In Wang Quan'an's quietly mesmerizing, masterful Apart Together, basic truths like family, marriage, and history are under siege, not just by the intrusion of a past that isn't even really past, but also by a "city of the future" that lathers in the anxieties caused by China's accelerating globalization.
The city in question is none other than Shanghai -- a megalopolis in the constant throes of profound change. Change is also what's afoot for the Qiao family, led by matriarch Qiao'e (played by the indomitable Lisa Lu), who, in the opening scene of the film, is the addressee of a shocking letter that is read aloud. In it, a former Kuomingtang soldier by the name of Liu Yangsheng (Taiwanese actor Ling Feng) makes known his desire to return to mainland China, which is where he met, fell in love with, and impregnated Qiao'e. Having been ousted by the Communist Party in 1949, Liu was forced to abandon his first love, and like thousands of his ilk, fled for the greener pastures of the Taiwan straits. Now he wants to do right by her, even if it's not entirely clear how, given that Qiao'e has a husband of her own, along with several irascible daughters and sons who are none too pleased that Liu is proposing to whisk Qiao'e away with him to live out their days in Taiwan.
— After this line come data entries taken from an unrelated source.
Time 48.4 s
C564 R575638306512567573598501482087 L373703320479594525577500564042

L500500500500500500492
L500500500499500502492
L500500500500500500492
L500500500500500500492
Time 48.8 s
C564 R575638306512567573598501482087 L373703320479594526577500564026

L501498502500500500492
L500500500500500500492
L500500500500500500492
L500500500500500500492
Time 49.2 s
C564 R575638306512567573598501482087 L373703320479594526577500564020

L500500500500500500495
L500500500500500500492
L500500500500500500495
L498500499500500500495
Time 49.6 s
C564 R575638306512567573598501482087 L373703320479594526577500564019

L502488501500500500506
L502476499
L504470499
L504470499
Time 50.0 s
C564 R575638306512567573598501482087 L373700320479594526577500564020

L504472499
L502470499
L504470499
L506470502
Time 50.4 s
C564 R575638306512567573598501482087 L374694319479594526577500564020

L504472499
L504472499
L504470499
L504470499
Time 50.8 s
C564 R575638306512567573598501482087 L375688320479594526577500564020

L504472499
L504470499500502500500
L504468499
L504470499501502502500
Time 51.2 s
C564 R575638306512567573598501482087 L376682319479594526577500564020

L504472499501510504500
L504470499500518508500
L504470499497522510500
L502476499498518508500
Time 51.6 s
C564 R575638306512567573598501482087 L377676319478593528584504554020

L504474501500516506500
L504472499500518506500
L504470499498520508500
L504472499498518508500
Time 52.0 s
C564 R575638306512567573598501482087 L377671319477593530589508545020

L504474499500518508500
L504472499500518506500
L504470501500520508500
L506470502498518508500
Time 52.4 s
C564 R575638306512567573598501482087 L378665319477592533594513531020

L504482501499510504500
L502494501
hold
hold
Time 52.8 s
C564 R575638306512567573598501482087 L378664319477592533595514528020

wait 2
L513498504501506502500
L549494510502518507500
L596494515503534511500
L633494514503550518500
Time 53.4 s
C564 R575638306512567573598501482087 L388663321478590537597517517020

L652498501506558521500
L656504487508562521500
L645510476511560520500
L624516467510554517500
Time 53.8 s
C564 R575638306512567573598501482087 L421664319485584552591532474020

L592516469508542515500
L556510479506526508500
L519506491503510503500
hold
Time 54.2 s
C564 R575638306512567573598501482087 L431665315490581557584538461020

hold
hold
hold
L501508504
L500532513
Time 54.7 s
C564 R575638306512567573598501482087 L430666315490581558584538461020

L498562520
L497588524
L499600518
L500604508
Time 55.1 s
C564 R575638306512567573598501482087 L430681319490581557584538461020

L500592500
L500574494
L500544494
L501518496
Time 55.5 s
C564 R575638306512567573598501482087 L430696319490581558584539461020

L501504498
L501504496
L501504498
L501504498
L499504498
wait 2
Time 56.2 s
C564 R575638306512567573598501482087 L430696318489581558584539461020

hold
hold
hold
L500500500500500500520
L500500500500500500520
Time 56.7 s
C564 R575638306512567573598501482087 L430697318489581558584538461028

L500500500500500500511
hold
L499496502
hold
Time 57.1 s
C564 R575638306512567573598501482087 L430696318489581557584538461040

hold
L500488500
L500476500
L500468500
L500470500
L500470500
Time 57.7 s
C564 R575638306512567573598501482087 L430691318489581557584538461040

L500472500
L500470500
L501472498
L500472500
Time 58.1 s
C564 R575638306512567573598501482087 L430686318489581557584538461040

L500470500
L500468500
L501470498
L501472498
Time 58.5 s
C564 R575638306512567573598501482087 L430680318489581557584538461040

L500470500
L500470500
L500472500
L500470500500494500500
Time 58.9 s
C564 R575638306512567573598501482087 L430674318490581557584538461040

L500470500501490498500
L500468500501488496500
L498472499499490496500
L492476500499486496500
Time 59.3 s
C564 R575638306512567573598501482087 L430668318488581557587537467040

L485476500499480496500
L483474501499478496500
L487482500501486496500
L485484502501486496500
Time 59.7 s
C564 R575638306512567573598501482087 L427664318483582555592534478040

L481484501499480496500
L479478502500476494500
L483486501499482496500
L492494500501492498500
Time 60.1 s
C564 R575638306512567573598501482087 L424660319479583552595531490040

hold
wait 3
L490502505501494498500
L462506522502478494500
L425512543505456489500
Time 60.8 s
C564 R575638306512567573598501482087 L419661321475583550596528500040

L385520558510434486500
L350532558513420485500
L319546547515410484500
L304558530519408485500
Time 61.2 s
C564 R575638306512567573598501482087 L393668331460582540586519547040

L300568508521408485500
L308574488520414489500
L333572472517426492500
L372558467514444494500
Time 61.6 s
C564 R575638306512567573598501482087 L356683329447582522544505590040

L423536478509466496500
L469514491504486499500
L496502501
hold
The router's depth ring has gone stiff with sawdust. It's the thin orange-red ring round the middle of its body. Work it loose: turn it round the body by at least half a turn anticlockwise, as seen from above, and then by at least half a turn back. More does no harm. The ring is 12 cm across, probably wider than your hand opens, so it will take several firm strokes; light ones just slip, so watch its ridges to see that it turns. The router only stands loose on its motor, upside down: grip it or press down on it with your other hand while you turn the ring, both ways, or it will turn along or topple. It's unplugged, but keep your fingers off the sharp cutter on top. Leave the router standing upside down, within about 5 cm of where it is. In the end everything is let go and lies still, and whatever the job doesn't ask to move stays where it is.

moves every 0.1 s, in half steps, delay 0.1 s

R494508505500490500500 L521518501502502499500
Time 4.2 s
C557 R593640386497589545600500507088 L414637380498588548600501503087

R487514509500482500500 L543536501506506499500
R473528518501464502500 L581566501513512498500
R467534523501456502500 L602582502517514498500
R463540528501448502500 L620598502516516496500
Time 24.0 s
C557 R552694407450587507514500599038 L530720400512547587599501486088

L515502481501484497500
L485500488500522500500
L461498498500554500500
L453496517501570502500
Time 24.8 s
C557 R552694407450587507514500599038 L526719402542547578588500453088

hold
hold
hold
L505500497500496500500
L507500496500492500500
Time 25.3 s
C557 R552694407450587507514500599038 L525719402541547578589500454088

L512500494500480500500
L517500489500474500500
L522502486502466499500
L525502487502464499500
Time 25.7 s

Still, the Qiao family is keenly aware that there's nothing quite like Southern (China) hospitality, and so they begin the painstaking process of treating Liu like one of their own, offering luxuries both ritual (a daily feet-soaking routine that's about as awkward as it should be) and gastronomical (yay for hairy crab season!). But Liu seems insistent on carrying out his wish, and soon, the family is thrown into turmoil, with the dinner table often serving as a tableau for unspoken resentment and subtle territorial jockeying for the "possession" of Qiao'e.
In the hands of a lesser filmmaker, these scenes might've unspooled like a lianxiju, China's equivalent of the daytime soap opera, where bickering family members spray long-repressed vitriol in every direction, at slights real or perceived. If this were a Hong Sang-soo movie, be sure that any liquored-up confessions would play out disastrously in a symphony of self-loathing and sexual frustration. But Wang Quan'an understands economy of expression as well as anyone not named Hou Hsiao-Hsien or Ozu. His dinner table is a steady, static canvas, where the rules of engagement are never quite clear. The past is spoken of, but often in a haze of misdirection. Any metaphorical blows land glancingly. Proposals are modest, made in the guise of monologues -- because it's far easier to retreat into one's own mind, rather than having to actually arrive at the point (if there even is one). And moments of catharsis are communicated via classic Chinese and Taiwanese folk songs -- each note charged with a memory of purer, simpler times, proving that where peace summits and trade agreements have failed, karaoke may yet succeed.
Like so much of today's mainland Chinese cinema that is essential viewing, Apart Together is totally unwilling to offer a solution -- or even closure -- to a historical and personal crisis that continues to reverberate today throughout China and Taiwan. Wang even suggests that the crisis has taken hold of the current generation, albeit in a different form: globalization, which seems to be stunting our relationships instead of expanding them. Yet in his own way, Wang seems hopeful, not necessarily of a reunion between the two sides, but of a shared history that -- unreliable and undignified as it is -- touches upon memories that are worth more preserved than discarded. "Apart together" might not have quite the same ring to it as "separate but equal," but as far as paradoxes go, China and Taiwan relations could do a whole lot worse.